Clarus Securities Inc. acted as lead agent and bookrunner, on behalf of a syndicate of agents that included PI Financial Corp. and Stifel Nicolaus Canada Inc.  The Company paid the syndicate of agents a cash commission of $276,268 and issued a total of 31,506 share purchase warrants (“Compensation Options”), with each Compensation Option exercisable at $6.00 per share expiring on February 25, 2023.

The securities issued under the Offering will be subject to restrictions on resale expiring on June 26, 2021.

The gross proceeds from the sale of NB FT Units and the MB FT Units will be used by the Company to incur eligible “Canadian exploration expenses” that will qualify as “flow-through mining expenditures” as such terms are defined in the Income Tax Act (Canada) (the “Qualifying Expenditures“) related to the Company’s projects in Canada. All Qualifying Expenditures will be renounced in favour of the subscribers of the Flow-Through Shares effective December 31, 2021. The net proceeds from the sale of the HD Units will be used by the Company for working capital and general corporate purposes.

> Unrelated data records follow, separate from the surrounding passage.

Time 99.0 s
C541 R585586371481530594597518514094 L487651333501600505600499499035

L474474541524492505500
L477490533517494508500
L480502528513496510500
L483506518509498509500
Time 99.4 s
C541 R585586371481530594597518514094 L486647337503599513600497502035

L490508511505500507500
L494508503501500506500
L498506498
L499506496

This news release does not constitute an offer to sell or a solicitation of an offer to buy any of the securities in the United States. The securities have not been and will not be registered under the United States Securities Act of 1933, as amended (the “U.S. Securities Act”) or any state securities laws and may not be offered or sold within the United States or to U.S. Persons unless registered under the U.S. Securities Act and applicable state securities laws or an exemption from such registration is available.

About Callinex Mines Inc.

Callinex Mines is advancing its portfolio of base and precious metals rich deposits located in established Canadian mining jurisdictions. The portfolio is highlighted by the rapidly expanding Rainbow discovery at its Pine Bay project located near existing infrastructure in the Flin Flon mining district. Additionally, Callinex has emerging near-surface silver discoveries at its Nash Creek project located in the Bathurst mining district of New Brunswick. A 2018 preliminary economic assessment on the company’s Bathurst projects outlined a mine plan that generates a strong economic return with a pretax internal rate of return of 34.1 per cent (25.2 per cent post-tax) and a net present value 8 per cent of $230-million ($128-million post-tax).

Callinex trades on the TSX.V under the symbol “CNX”.

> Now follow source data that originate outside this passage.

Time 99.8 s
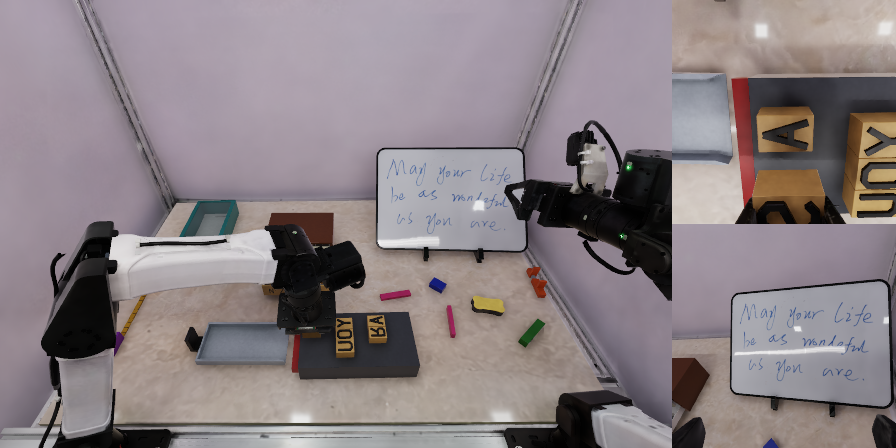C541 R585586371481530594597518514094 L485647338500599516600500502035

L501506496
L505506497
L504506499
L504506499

For Additional Information Please Contact Callinex Mines Inc.:

 

Max Porterfield
President and Chief Executive Officer
1555-555 West Hastings St.
Vancouver, BC, Canada, V6C 4N6
info@callinex.ca
(604) 605-0885

 

Neither the TSX Venture Exchange nor its Regulation Services Provider (as that term is defined in the policies of the TSX Venture Exchange) accepts responsibility for the adequacy or accuracy of this release.

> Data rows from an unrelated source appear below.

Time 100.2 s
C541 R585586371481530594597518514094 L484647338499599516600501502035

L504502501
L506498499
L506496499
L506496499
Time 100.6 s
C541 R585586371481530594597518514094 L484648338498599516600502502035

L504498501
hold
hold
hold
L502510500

Some statements in this news release contain forward-looking information. These statements include, but are not limited to, statements with respect to future expenditures. These statements address future events and conditions and, as such, involve known and unknown risks, uncertainties and other factors which may cause the actual results, performance or achievements to be materially different from any future results, performance or achievements expressed or implied by the statements. Such factors include, among others, the ability to complete the proposed drill program and the timing and amount of expenditures. Except as required under applicable securities laws, Callinex does not assume the obligation to update any forward-looking statement.